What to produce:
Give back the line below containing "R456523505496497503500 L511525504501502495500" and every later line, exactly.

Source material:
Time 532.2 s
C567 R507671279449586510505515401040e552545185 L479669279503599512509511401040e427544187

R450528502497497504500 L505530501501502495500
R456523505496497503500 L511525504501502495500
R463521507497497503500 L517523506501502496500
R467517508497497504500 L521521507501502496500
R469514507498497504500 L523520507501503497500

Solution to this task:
R456523505496497503500 L511525504501502495500
R463521507497497503500 L517523506501502496500
R467517508497497504500 L521521507501502496500
R469514507498497504500 L523520507501503497500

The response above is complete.